Word got around that Shawshank was housing its very own pet financial wizard. In the late spring and the summer of 1950, Andy set up two trust funds for guards who wanted to assure a college education for their kids, he advised a couple of others who wanted to take small fliers in common stock (and they did pretty damn well, as things turned out; one of them did so well he was able to take an early retirement two years later), and I’ll be damned if he didn’t advise the warden himself, old Lemon Lips George Dunahy, on how to go about setting up a tax-shelter for himself. That was just before Dunahy got the bum’s rush, and I believe he must have been dreaming about all the millions his book was going to make him. By April of 1951, Andy was doing the tax returns for half the screws at Shawshank, and by 1952, he was doing almost all of them. He was paid in what may be a prison’s most valuable coin: simple good will.
Later on, after Greg Stammas took over the warden’s office, Andy became even more important—but if I tried to tell you the specifics of just how, I’d be guessing. There are some things I know about and others I can only guess at. I know that there were some prisoners who received all sorts of special considerations—radios in their cells, extraordinary visiting privileges, things like that—and there were people on the outside who were paying for them to have those privileges. Such people are known as “angels” by the prisoners. All at once some fellow would be excused from working in the plate-shop on Saturday forenoons, and you’d know that fellow had an angel out there who’d coughed up a chunk of dough to make sure it happened.

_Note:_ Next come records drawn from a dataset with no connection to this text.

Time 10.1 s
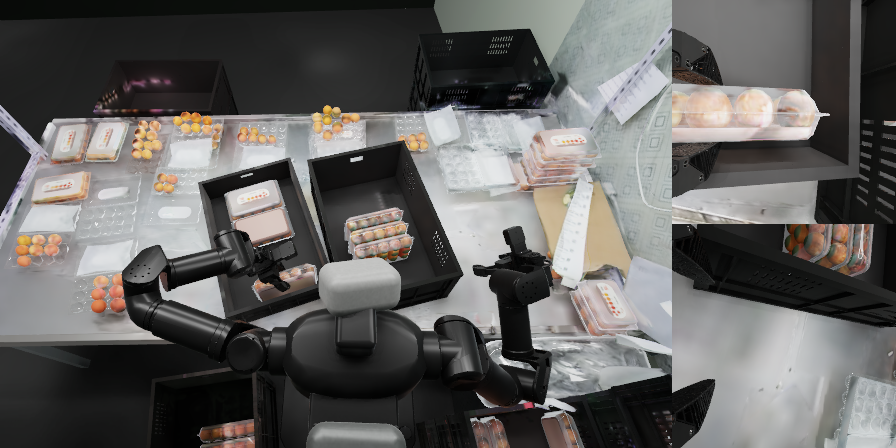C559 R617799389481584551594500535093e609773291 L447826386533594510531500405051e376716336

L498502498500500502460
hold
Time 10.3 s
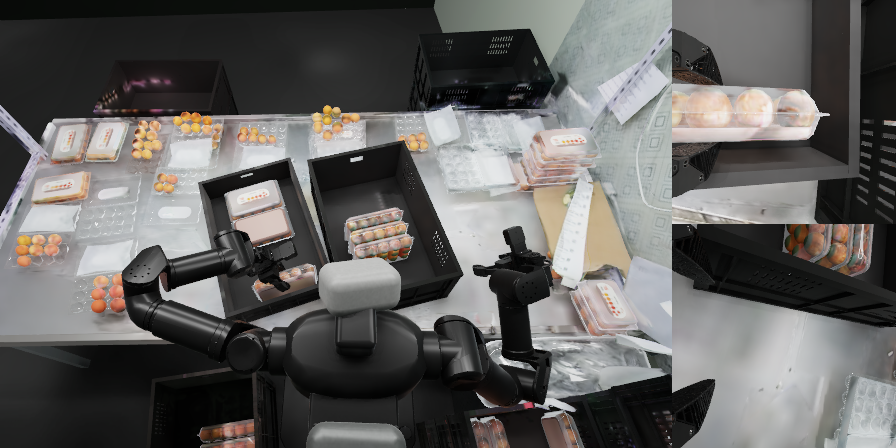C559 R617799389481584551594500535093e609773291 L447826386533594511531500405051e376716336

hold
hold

The way it usually works is that the angel will pay the bribe to some middle-level screw, and the screw will spread the grease both up and down the administrative ladder.
Then there was the discount auto-repair service that laid Warden Dunahy low. It went underground for awhile and then emerged stronger than ever in the late fifties. And some of the contractors that worked at the prison from time to time were paying kickbacks to the top administration officials, I’m pretty sure, and the same was almost certainly true of the companies whose equipment was bought and installed in the laundry and the license-plate shop and the stamping-mill that was built in 1963.

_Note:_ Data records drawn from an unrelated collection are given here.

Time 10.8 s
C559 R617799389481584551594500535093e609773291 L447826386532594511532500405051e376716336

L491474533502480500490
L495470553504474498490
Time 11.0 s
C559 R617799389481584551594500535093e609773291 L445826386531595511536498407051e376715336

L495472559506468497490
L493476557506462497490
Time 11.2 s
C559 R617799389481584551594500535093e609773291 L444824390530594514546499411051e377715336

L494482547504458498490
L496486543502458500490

By the late sixties there was also a booming trade in pills, and the same administrative crowd was involved in turning a buck on that. All of it added up to a pretty good-sized river of illicit income. Not like the pile of clandestine bucks that must fly around a really big prison like Attica or San Quentin, but not peanuts, either. And money itself becomes a problem after awhile. You can’t just stuff it into your wallet and then shell out a bunch of crumpled twenties and dog-eared tens when you want a pool built in your back yard or an addition put on your house. Once you get past a certain point, you have to explain where that money came from ... and if your explanations aren’t convincing enough, you’re apt to wind up wearing a number yourself.

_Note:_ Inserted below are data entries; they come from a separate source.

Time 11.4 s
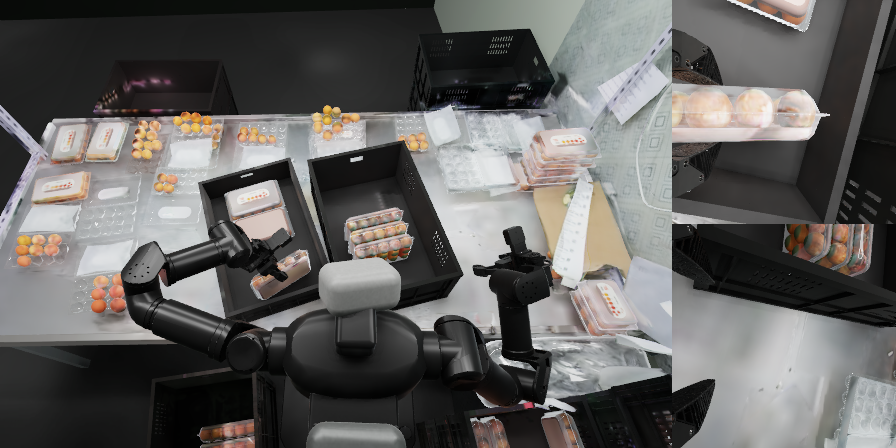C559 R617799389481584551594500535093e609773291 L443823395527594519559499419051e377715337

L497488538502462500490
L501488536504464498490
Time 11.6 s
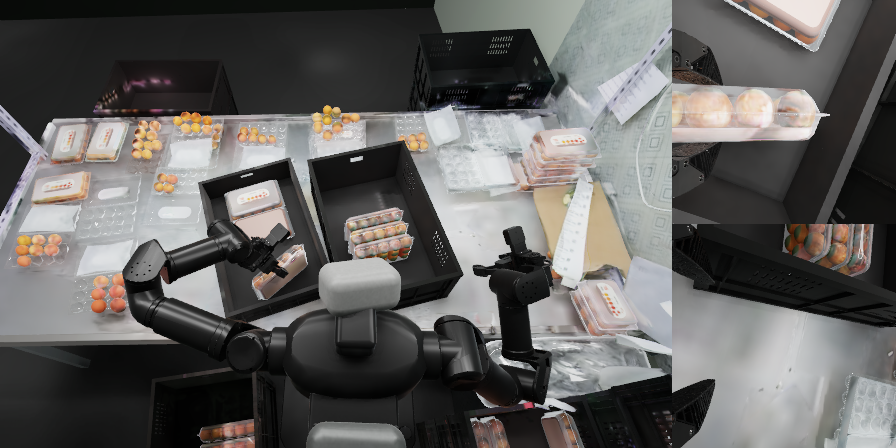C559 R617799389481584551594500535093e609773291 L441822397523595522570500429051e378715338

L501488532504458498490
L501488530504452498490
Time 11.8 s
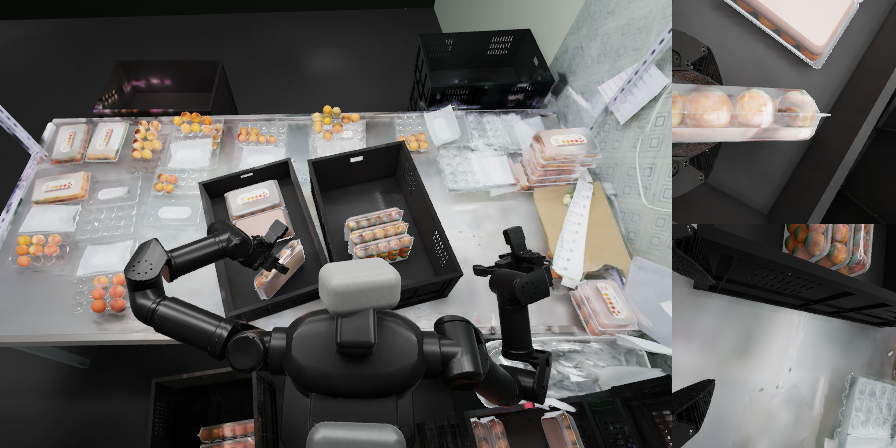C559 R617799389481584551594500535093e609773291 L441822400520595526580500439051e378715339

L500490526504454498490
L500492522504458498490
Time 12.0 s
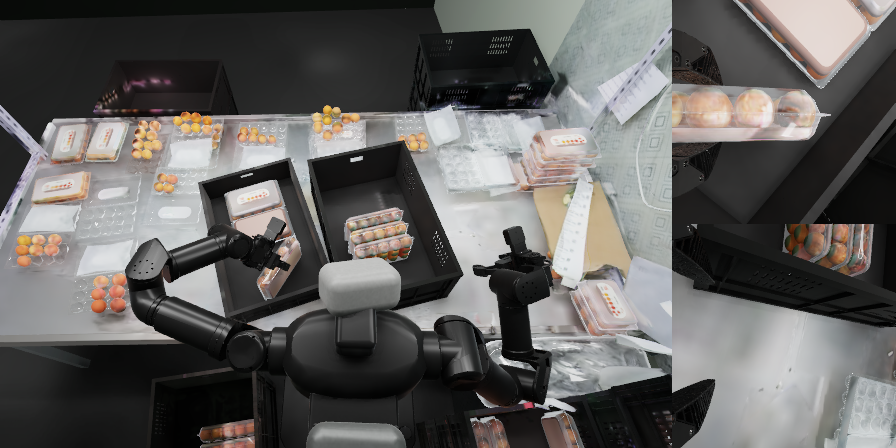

So there was a need for Andy’s services. They took him out of the laundry and installed him in the library, but if you wanted to look at it another away, they never took him out of the laundry at all. They just set him to work washing dirty money instead of dirty sheets. He funnelled it into stocks, bonds, tax-free municipals, you name it.
He told me once about ten years after that day on the plate-shop roof that his feelings about what he was doing were pretty clear, and that his conscience was relatively untroubled. The rackets would have gone on with him or without him. He had not asked to be sent to Shawshank, he went on; he was an innocent man who had been victimized by colossal bad luck, not a missionary or a do-gooder.
“Besides, Red,” he told me with that same half-grin, “what I’m doing in here isn’t all
that
different from what I was doing outside. I’ll hand you a pretty cynical axiom: the amount of expert financial help an individual or company needs rises in direct proportion to how many people that person or business is screwing.